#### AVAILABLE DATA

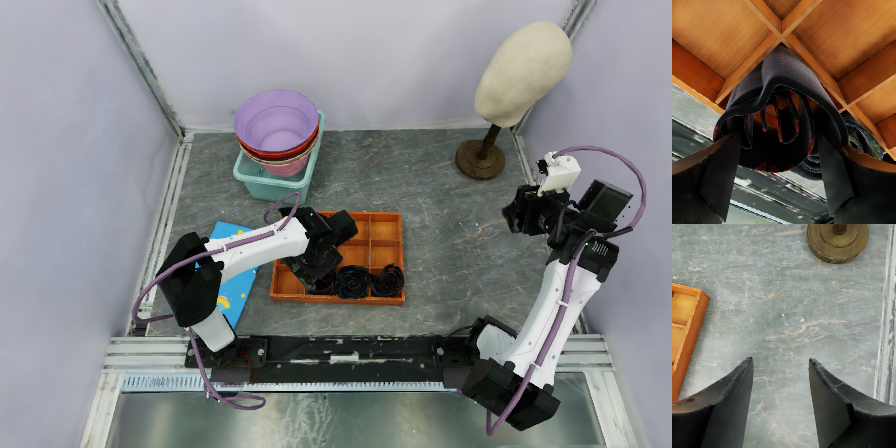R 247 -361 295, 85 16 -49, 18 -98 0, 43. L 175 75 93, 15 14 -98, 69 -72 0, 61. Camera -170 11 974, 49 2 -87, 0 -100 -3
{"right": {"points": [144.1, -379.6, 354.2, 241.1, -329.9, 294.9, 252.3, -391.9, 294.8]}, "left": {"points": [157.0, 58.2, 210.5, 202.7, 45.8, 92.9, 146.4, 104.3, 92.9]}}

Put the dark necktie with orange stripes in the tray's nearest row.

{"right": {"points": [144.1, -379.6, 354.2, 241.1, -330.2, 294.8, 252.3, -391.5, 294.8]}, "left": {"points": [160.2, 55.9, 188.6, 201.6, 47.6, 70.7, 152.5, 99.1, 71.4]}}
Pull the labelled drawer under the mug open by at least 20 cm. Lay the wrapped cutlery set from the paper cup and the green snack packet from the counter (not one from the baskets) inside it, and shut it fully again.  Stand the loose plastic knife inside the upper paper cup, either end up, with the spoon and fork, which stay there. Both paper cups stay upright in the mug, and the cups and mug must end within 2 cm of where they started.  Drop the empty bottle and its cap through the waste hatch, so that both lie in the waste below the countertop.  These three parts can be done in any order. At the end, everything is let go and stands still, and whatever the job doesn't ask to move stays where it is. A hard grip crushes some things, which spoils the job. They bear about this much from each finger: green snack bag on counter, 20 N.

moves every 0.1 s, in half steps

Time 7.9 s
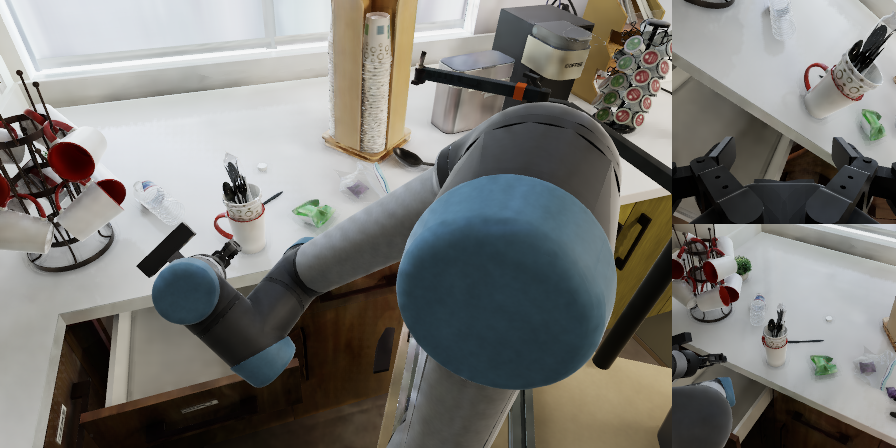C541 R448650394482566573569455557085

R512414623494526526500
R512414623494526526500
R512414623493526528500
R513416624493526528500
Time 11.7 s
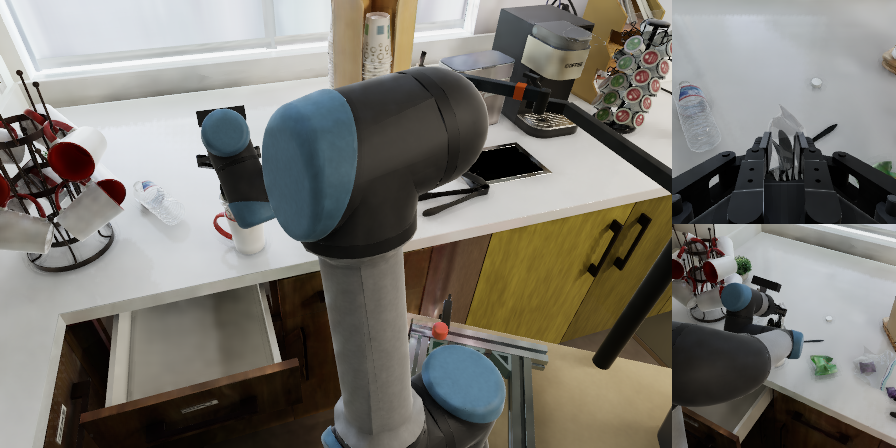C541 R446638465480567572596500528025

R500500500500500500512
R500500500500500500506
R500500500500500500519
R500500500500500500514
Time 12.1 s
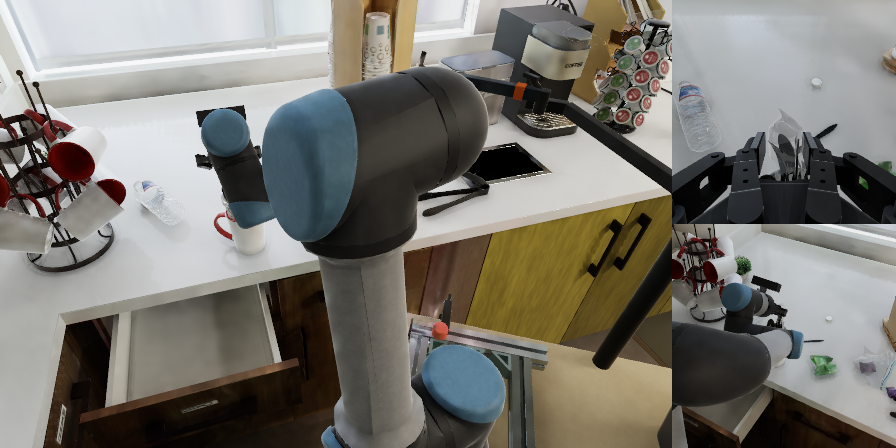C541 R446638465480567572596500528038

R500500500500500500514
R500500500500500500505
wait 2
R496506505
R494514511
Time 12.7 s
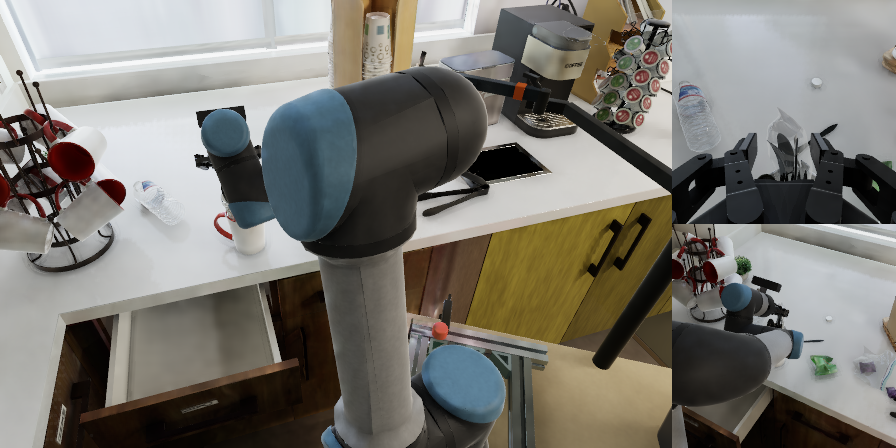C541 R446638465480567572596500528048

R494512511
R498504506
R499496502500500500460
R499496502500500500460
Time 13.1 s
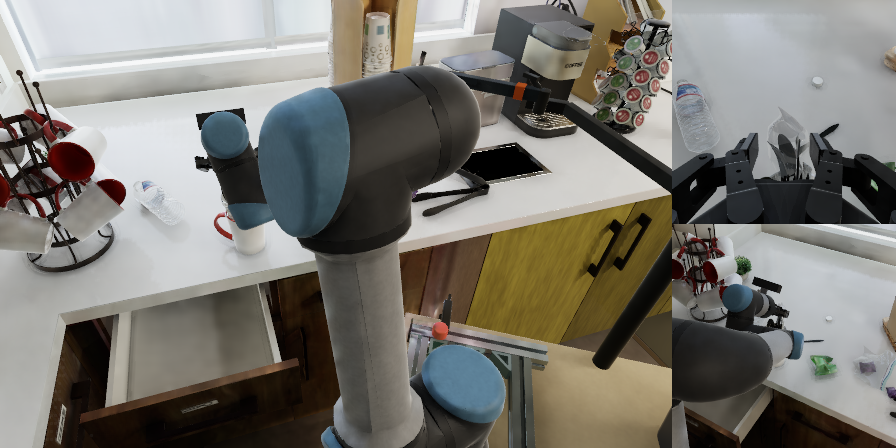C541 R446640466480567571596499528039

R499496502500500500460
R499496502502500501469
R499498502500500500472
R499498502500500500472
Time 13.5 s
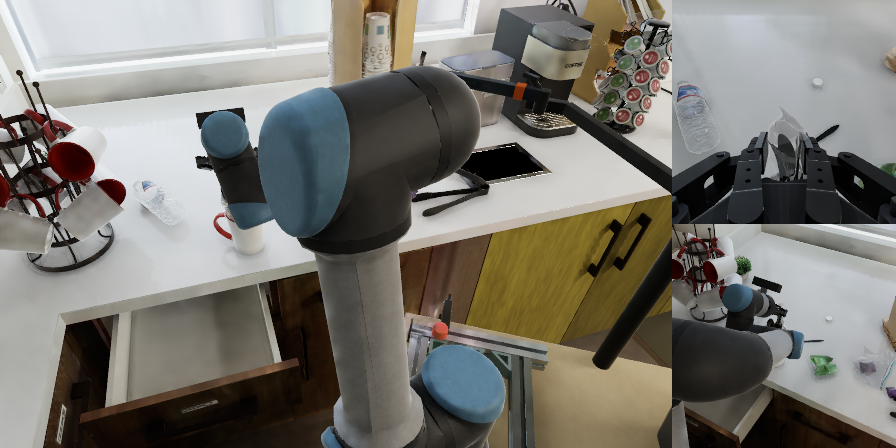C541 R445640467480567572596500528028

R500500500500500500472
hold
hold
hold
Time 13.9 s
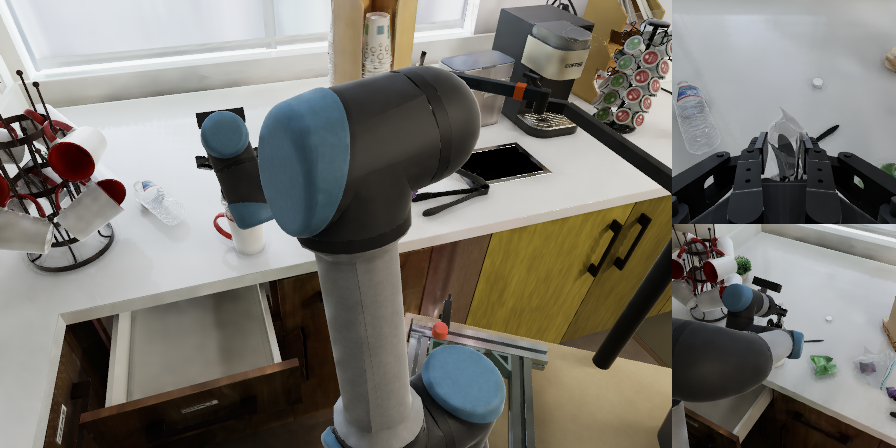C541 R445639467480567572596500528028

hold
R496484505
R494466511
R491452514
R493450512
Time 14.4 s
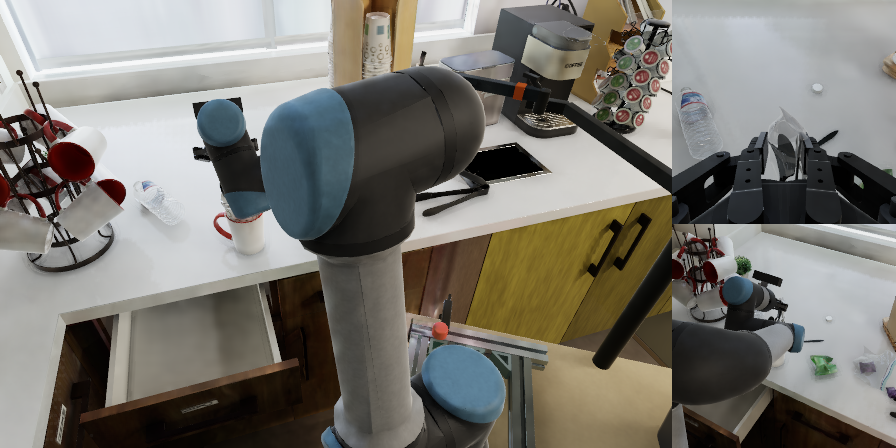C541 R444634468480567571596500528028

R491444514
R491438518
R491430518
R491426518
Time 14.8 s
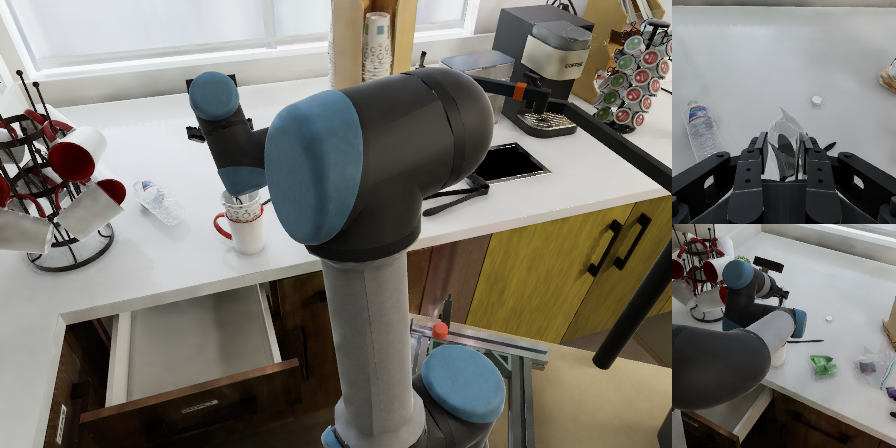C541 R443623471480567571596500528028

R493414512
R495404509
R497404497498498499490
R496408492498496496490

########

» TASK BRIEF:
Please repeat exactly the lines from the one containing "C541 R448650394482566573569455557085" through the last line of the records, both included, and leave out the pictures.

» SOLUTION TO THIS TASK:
C541 R448650394482566573569455557085

R512414623494526526500
R512414623494526526500
R512414623493526528500
R513416624493526528500
Time 11.7 s
C541 R446638465480567572596500528025

R500500500500500500512
R500500500500500500506
R500500500500500500519
R500500500500500500514
Time 12.1 s
C541 R446638465480567572596500528038

R500500500500500500514
R500500500500500500505
wait 2
R496506505
R494514511
Time 12.7 s
C541 R446638465480567572596500528048

R494512511
R498504506
R499496502500500500460
R499496502500500500460
Time 13.1 s
C541 R446640466480567571596499528039

R499496502500500500460
R499496502502500501469
R499498502500500500472
R499498502500500500472
Time 13.5 s
C541 R445640467480567572596500528028

R500500500500500500472
hold
hold
hold
Time 13.9 s
C541 R445639467480567572596500528028

hold
R496484505
R494466511
R491452514
R493450512
Time 14.4 s
C541 R444634468480567571596500528028

R491444514
R491438518
R491430518
R491426518
Time 14.8 s
C541 R443623471480567571596500528028

R493414512
R495404509
R497404497498498499490
R496408492498496496490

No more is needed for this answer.